Section 2. Election:

Election of officers shall be during the November Membership Meeting each year. All elections shall be by secret ballot on preprinted ballots. Each member may cast one vote. Absentee and proxy votes will be allowed if given at least two days prior to the election by a written notice delivered personally or sent by mail or by e-mail to a duly appointed officer at his address, phone number or e-mail address as shown in the club roster; said e-mail shall be printed by the receiving officer and delivered to the elections committee. Elections shall be conducted, votes shall be counted, and the election results determined by an election committee appointed by the Board of Directors.

Section 3. Term of Office:

No person shall hold the same office for more than two consecutive office terms--but may again hold that office after a period of non-office holding or if no other qualified person is available at that time.
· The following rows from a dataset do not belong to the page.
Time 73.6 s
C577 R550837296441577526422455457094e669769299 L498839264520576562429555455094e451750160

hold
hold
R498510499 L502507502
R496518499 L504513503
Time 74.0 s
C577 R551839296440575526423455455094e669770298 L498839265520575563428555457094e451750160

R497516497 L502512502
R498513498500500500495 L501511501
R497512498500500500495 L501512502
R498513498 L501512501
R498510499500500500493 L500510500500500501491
The term of office shall be for two years. The President, Treasurer, and Membership Director terms commencing on the odd years and the Vice-president, Secretary and NWRG Representative terms commencing on the even years. Newsletter editor shall be an appointed position with an undefined term limit.

Section 4. Removal:

Any officer or agent appointed or elected by the Board of Directors may be removed by the Board of Directors whenever in its judgment the best interests of the Club would be served thereby; but such removal shall be without prejudice to the contract rights, if any, of the person removed.

Article VII

Contracts, Checks, Deposits, and Funds

Section 1. Contracts:

The Board of Directors may authorize any officer or officers, agent or agents of the Club, in addition to the officers so authorized by these By-Laws, to enter into any contract or execute and deliver any instrument in the name of and on behalf of the Club, and such authority may be general or confined to specific instances.
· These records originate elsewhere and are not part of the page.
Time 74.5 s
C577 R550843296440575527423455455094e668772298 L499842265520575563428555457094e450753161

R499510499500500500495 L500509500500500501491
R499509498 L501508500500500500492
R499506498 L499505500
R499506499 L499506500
Section 2. Checks, Drafts, Etc.:

All checks, drafts, or other orders for the payment of money, notes or other evidences of indebtedness issued in the name of the Club, shall be signed by such officer or officers, agent or agents of the Club and in such a manner as shall from time to time be determined by resolution of the Board of Directors. In the absence of such determination by the Board of Directors, such instruments shall be signed by the Treasurer and countersigned by the President or Vice-president of the Club.

Section 3. Deposits:

All funds of the Club shall be deposited within 15 banking days to the credit of the Club in such banks, trust companies, or other depositaries, as the Board of Directors may select.

Section 4. Gifts:

The Board of Directors may accept on behalf of the Club any contribution, gift, bequest or device for the general purposes or any special purpose of the Club.

Section 5. Audit:

There shall be an annual audit of the Treasurer's records, to be done within 60 days of the close of the fiscal year.

Article VIII

Membership Cards

Section 1. Membership Cards:

The name and address of each member and the date of issuance of the membership cards shall be entered on the records of the Club.

Section 2. Issuance of Membership Cards:

When a member has been accepted for Membership and has paid any initiation fee and dues that may be required, a Membership Card shall be issued in his name and delivered to him by the membership director. A new membership card shall be issued each year upon payment of dues or if any current membership card shall become lost, mutilated, destroyed.

 

 

Article IX

Fiscal Year

The fiscal year of the Club shall begin on the first day of January and end on the last day of December in each year.

Article X

Amendments to By-Laws

A proposed amendment to the By-Laws must be approved by the Board of Directors for submission to the membership. The proposed amendment shall then be submitted within a reasonable period of time (not to exceed 60 days) to the members who will vote on the amendment by mail vote or personal vote. If the proposed amendment receives a majority by the members voting, it will be incorporated in the By-laws of the Club.